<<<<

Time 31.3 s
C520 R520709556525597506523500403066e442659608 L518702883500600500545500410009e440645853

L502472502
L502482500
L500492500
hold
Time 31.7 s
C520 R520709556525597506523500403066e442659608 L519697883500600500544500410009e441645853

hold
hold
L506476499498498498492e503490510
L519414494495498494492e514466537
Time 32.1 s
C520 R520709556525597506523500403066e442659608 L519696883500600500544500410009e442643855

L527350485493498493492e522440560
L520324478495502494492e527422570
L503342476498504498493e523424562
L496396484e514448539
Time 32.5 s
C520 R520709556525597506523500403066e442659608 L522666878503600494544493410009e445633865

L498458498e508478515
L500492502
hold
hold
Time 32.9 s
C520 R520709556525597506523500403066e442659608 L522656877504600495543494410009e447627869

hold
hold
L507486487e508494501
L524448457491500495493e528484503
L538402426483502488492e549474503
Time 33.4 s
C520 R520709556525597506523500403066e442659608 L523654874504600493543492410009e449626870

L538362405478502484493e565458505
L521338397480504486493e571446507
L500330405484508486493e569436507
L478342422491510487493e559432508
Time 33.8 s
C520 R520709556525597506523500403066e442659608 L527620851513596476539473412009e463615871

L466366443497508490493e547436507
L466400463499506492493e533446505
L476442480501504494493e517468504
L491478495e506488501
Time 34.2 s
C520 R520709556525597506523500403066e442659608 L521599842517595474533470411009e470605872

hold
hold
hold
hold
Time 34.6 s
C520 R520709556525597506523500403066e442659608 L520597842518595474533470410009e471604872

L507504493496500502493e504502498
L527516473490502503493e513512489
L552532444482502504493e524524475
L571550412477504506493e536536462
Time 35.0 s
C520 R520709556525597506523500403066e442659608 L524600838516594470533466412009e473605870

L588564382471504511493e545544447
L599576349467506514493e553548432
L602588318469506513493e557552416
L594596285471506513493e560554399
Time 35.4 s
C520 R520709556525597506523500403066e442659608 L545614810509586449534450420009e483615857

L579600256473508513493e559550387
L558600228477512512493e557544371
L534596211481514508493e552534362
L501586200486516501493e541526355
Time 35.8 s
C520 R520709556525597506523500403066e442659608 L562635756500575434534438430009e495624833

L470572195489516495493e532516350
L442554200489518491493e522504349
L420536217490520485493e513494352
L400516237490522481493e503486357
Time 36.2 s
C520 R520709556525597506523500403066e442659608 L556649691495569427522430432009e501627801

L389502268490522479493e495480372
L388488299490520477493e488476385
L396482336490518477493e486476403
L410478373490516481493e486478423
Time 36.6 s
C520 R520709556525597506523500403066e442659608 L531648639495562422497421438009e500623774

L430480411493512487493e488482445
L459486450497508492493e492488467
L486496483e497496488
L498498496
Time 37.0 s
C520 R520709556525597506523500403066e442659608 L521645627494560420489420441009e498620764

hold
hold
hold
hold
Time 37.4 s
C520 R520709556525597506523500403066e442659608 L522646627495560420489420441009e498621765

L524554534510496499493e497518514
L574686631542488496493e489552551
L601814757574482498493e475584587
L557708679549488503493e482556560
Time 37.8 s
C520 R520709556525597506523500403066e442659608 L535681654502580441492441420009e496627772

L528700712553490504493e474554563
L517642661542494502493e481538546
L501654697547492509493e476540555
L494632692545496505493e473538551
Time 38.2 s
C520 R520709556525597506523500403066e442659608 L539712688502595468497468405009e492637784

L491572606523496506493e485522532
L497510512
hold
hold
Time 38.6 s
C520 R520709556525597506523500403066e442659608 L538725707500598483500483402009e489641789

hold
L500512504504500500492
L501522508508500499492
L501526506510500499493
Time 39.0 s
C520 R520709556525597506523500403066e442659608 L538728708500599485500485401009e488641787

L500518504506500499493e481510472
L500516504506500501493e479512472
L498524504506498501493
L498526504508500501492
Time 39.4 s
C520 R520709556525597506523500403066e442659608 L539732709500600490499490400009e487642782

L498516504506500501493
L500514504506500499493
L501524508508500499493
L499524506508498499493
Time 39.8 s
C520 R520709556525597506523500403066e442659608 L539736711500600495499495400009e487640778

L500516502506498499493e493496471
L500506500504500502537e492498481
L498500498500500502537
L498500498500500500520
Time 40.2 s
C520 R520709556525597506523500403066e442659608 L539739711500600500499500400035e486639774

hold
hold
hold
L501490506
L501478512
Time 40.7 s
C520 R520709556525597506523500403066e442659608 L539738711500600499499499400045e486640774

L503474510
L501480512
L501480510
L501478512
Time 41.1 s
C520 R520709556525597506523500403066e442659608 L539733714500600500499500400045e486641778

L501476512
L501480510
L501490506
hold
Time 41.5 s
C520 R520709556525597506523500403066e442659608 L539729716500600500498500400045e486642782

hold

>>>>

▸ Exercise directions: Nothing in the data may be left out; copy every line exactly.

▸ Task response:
Time 31.3 s
C520 R520709556525597506523500403066e442659608 L518702883500600500545500410009e440645853

L502472502
L502482500
L500492500
hold
Time 31.7 s
C520 R520709556525597506523500403066e442659608 L519697883500600500544500410009e441645853

hold
hold
L506476499498498498492e503490510
L519414494495498494492e514466537
Time 32.1 s
C520 R520709556525597506523500403066e442659608 L519696883500600500544500410009e442643855

L527350485493498493492e522440560
L520324478495502494492e527422570
L503342476498504498493e523424562
L496396484e514448539
Time 32.5 s
C520 R520709556525597506523500403066e442659608 L522666878503600494544493410009e445633865

L498458498e508478515
L500492502
hold
hold
Time 32.9 s
C520 R520709556525597506523500403066e442659608 L522656877504600495543494410009e447627869

hold
hold
L507486487e508494501
L524448457491500495493e528484503
L538402426483502488492e549474503
Time 33.4 s
C520 R520709556525597506523500403066e442659608 L523654874504600493543492410009e449626870

L538362405478502484493e565458505
L521338397480504486493e571446507
L500330405484508486493e569436507
L478342422491510487493e559432508
Time 33.8 s
C520 R520709556525597506523500403066e442659608 L527620851513596476539473412009e463615871

L466366443497508490493e547436507
L466400463499506492493e533446505
L476442480501504494493e517468504
L491478495e506488501
Time 34.2 s
C520 R520709556525597506523500403066e442659608 L521599842517595474533470411009e470605872

hold
hold
hold
hold
Time 34.6 s
C520 R520709556525597506523500403066e442659608 L520597842518595474533470410009e471604872

L507504493496500502493e504502498
L527516473490502503493e513512489
L552532444482502504493e524524475
L571550412477504506493e536536462
Time 35.0 s
C520 R520709556525597506523500403066e442659608 L524600838516594470533466412009e473605870

L588564382471504511493e545544447
L599576349467506514493e553548432
L602588318469506513493e557552416
L594596285471506513493e560554399
Time 35.4 s
C520 R520709556525597506523500403066e442659608 L545614810509586449534450420009e483615857

L579600256473508513493e559550387
L558600228477512512493e557544371
L534596211481514508493e552534362
L501586200486516501493e541526355
Time 35.8 s
C520 R520709556525597506523500403066e442659608 L562635756500575434534438430009e495624833

L470572195489516495493e532516350
L442554200489518491493e522504349
L420536217490520485493e513494352
L400516237490522481493e503486357
Time 36.2 s
C520 R520709556525597506523500403066e442659608 L556649691495569427522430432009e501627801

L389502268490522479493e495480372
L388488299490520477493e488476385
L396482336490518477493e486476403
L410478373490516481493e486478423
Time 36.6 s
C520 R520709556525597506523500403066e442659608 L531648639495562422497421438009e500623774

L430480411493512487493e488482445
L459486450497508492493e492488467
L486496483e497496488
L498498496
Time 37.0 s
C520 R520709556525597506523500403066e442659608 L521645627494560420489420441009e498620764

hold
hold
hold
hold
Time 37.4 s
C520 R520709556525597506523500403066e442659608 L522646627495560420489420441009e498621765

L524554534510496499493e497518514
L574686631542488496493e489552551
L601814757574482498493e475584587
L557708679549488503493e482556560
Time 37.8 s
C520 R520709556525597506523500403066e442659608 L535681654502580441492441420009e496627772

L528700712553490504493e474554563
L517642661542494502493e481538546
L501654697547492509493e476540555
L494632692545496505493e473538551
Time 38.2 s
C520 R520709556525597506523500403066e442659608 L539712688502595468497468405009e492637784

L491572606523496506493e485522532
L497510512
hold
hold
Time 38.6 s
C520 R520709556525597506523500403066e442659608 L538725707500598483500483402009e489641789

hold
L500512504504500500492
L501522508508500499492
L501526506510500499493
Time 39.0 s
C520 R520709556525597506523500403066e442659608 L538728708500599485500485401009e488641787

L500518504506500499493e481510472
L500516504506500501493e479512472
L498524504506498501493
L498526504508500501492
Time 39.4 s
C520 R520709556525597506523500403066e442659608 L539732709500600490499490400009e487642782

L498516504506500501493
L500514504506500499493
L501524508508500499493
L499524506508498499493
Time 39.8 s
C520 R520709556525597506523500403066e442659608 L539736711500600495499495400009e487640778

L500516502506498499493e493496471
L500506500504500502537e492498481
L498500498500500502537
L498500498500500500520
Time 40.2 s
C520 R520709556525597506523500403066e442659608 L539739711500600500499500400035e486639774

hold
hold
hold
L501490506
L501478512
Time 40.7 s
C520 R520709556525597506523500403066e442659608 L539738711500600499499499400045e486640774

L503474510
L501480512
L501480510
L501478512
Time 41.1 s
C520 R520709556525597506523500403066e442659608 L539733714500600500499500400045e486641778

L501476512
L501480510
L501490506
hold
Time 41.5 s
C520 R520709556525597506523500403066e442659608 L539729716500600500498500400045e486642782

hold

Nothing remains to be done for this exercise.